This week, Lucius Flatley called a weekend meeting of the coffee shop regulars to discuss the U.S. infrastructure and its affect on the future of the country. They talked mostly about transportation – roads, bridges, rail, air – since this was something on which they could agree as a national need and a national benefit.
They began with history. First was the example of the 19th-century U.S. cross-continental railroad, undertaken even while the Civil War raged. It was followed by the Eisenhower interstate road system, undertaken when the World War II indebtedness ratio far exceeded the present national debt. The group concluded that these major undertakings showed that even in tough times, America is capable of investment. They also agreed that these two achievements not only disprove the bankruptcy fears of Tea Party wingnuts, they also show how far the Republican Party has retreated from its days of greatness.
Countries devastated by war (think Japan, France, Germany) began their high-speed rail networks over a half-century ago while the rich United States, with the greatest rail system in the world, chose to not invest. Today there is not a single high-speed train anywhere in America. America’s fastest and most prestigious intercity train, the Acela from Washington to New York and Boston, averages 70 mph, while a similar train in Europe from Paris to Lyon averages 140 mph.

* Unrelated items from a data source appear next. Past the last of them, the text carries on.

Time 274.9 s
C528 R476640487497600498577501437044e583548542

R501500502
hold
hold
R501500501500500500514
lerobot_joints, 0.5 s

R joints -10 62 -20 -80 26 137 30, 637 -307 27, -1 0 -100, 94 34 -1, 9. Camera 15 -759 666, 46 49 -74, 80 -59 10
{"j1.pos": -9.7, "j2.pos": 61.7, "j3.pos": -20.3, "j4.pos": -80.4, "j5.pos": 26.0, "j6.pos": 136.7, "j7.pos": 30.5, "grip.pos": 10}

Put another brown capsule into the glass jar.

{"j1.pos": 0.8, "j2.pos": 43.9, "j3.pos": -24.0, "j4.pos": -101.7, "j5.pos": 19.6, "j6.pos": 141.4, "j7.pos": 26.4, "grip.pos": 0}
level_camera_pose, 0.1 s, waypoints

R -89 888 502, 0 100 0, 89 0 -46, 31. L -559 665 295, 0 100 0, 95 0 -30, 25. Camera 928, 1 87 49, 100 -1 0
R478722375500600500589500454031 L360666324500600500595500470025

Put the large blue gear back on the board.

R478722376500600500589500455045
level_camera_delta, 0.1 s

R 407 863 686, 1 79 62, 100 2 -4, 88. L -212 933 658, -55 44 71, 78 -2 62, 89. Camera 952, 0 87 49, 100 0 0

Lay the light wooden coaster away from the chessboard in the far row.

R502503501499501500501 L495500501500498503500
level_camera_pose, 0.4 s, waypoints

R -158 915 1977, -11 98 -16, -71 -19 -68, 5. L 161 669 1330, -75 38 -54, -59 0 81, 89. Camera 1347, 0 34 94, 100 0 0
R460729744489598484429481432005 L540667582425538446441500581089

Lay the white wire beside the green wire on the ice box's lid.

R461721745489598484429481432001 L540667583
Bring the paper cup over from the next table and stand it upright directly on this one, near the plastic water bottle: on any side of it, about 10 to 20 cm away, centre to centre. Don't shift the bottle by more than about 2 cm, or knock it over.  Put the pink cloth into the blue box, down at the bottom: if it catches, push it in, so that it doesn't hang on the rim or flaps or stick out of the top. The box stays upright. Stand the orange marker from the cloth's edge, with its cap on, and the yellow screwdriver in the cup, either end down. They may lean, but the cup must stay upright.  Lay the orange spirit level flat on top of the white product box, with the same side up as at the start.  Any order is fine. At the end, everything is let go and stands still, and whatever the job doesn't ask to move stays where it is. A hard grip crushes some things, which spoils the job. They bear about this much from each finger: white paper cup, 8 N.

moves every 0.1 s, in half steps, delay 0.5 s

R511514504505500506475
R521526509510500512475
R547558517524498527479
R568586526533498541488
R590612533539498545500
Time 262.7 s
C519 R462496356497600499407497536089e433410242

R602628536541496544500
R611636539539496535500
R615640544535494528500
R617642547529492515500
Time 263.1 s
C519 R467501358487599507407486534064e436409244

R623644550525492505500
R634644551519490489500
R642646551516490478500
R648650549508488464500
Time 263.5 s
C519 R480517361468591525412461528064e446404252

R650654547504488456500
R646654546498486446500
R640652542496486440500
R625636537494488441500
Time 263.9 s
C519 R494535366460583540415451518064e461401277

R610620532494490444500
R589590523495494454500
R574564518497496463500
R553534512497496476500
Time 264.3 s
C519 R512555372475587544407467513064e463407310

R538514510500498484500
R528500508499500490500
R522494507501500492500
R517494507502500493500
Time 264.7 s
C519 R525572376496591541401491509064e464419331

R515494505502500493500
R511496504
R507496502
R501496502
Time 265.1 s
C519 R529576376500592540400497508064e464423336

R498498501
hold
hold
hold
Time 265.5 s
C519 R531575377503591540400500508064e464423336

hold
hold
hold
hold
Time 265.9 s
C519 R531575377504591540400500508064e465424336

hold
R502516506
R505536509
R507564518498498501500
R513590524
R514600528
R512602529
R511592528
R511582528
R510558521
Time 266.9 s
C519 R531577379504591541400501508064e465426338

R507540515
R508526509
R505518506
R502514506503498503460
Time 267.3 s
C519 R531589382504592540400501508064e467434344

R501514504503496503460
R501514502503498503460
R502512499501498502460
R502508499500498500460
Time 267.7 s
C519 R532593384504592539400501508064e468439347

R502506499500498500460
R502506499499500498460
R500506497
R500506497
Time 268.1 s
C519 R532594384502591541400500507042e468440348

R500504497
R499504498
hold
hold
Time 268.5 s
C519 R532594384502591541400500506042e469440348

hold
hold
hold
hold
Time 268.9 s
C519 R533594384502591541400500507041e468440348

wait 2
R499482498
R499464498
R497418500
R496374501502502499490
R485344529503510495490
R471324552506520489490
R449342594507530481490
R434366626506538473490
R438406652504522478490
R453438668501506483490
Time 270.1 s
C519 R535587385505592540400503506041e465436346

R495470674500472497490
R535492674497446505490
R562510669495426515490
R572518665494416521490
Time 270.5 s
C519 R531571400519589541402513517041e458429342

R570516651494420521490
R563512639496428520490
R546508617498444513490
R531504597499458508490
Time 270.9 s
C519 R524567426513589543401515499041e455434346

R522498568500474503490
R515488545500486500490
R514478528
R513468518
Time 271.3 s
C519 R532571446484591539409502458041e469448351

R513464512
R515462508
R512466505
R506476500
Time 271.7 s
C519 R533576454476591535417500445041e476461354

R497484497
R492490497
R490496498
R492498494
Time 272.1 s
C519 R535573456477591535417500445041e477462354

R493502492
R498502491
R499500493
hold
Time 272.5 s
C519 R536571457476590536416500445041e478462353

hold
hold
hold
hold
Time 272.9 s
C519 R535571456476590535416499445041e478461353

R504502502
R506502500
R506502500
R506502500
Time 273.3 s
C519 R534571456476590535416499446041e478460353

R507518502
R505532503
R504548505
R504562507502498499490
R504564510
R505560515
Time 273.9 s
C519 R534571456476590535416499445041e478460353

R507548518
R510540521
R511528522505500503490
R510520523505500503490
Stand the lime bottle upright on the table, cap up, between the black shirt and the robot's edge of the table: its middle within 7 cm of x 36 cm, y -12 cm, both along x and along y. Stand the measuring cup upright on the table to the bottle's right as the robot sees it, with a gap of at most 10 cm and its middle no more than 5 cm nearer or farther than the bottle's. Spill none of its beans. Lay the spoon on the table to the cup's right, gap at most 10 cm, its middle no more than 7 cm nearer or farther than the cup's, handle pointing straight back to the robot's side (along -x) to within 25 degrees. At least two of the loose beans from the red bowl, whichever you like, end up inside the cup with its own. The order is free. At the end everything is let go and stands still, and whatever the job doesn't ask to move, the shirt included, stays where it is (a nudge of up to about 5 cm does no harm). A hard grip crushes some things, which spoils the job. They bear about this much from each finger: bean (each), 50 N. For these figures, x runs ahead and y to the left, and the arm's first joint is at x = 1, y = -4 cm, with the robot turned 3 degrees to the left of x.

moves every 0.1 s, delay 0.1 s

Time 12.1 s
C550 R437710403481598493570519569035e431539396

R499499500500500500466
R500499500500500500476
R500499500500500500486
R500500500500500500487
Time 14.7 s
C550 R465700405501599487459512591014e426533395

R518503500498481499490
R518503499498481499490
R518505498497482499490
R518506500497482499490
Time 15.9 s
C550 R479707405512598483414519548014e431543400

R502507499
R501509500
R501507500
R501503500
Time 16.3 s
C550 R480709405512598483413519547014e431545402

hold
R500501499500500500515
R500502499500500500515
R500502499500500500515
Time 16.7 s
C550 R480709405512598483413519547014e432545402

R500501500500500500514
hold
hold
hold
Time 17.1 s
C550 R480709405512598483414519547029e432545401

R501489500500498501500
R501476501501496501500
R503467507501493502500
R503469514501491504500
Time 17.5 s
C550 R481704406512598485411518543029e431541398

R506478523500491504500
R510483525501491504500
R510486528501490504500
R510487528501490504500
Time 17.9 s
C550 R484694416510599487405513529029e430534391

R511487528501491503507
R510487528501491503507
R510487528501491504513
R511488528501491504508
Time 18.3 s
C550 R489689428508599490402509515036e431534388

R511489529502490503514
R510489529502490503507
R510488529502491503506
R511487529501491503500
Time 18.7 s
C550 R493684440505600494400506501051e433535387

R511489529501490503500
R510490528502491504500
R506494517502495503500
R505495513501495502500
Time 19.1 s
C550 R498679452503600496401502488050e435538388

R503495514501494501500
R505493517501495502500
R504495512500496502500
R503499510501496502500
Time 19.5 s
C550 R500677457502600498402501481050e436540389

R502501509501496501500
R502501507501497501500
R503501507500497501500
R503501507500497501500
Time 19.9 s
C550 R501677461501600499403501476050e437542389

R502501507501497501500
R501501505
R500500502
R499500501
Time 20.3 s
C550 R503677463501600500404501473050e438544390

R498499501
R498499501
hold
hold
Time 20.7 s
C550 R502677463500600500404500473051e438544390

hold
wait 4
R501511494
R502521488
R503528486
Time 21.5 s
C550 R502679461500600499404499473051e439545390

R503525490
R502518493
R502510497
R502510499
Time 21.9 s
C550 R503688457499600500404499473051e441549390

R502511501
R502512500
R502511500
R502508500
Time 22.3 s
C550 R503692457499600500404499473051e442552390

According to the World Economic Forum, today the U.S. ranks 23rd in the world in overall quality of its transportation structure -somewhere between Spain and Chile. Some 30,000 Americans were killed on U.S. roads last year; the road fatality rate is 60 percent above the world average. Among the world’s industrialized countries, only Hungary and Rumania waste more time in commuting traffic. In 2008, the U.S. National Surface Transportation Policy and Revenue Study Commission said that $255 billion was needed annually just to maintain a reasonable level of efficiency. Less than 60 percent of that amount has been spent in any year since Ronald Reagan took office.
Part of the reason for the lack of investment is the U.S. gas tax policy is shortsighted. The basic cost of gasoline (production, distribution) is about the same here as in Europe. but in Europe the price at the pump is about $9 per gallon versus about $4 here. The difference is the tax – an average of $5 per gallon versus 30 cents. The European tax represents the overall costs of automobiles; everything from highway and bridge construction to hospital costs for accident victims – even some compensation for long-range damage to the environment. The U.S. uses such shortsighted schemes as bonds, borrowing or appropriations from general taxes, and this Band-Aid system has failed to keep up with history.
But another reason for failure of the national nerve is the blathering of politicians who seek power through fear.
The founding fathers failed to limit the terms of politicians and, unfortunately, political office has become a career, with re-election the main purpose of Congress. Rather than lose soft leather chairs and reserved parking at the national airport, House Republicans daily enact the fable of Chicken Little: “The sky is falling!! The sky is falling!!” We have Henny Pennys in the persons of Dopey DeWint of South Carolina, No-Brainer Boehner of Ohio, Bilious Bachman from Minnesota, Colostomy Claghorn of Alabama and Oscillating Olympia from Auburn.
With this gutless fringe blocking the roadway, and fiscal fear replacing the Cold War as the “wolf at the door,” the country is not only failing to progress, it is regressing. The future is no longer ours – it belongs to the gutless office seekers.
During the 1950s, the tax rate hit 91 percent and growth was phenomenal. In 1993, the tax on high incomes produced eight years of boom with a balanced budget. Try telling that to the new breed of Republican statesmen.
By ceding America’s position in the world, those politicians who caterwaul about leaving debts for grandchildren are really leaving them a country that will soon be a second-class nation.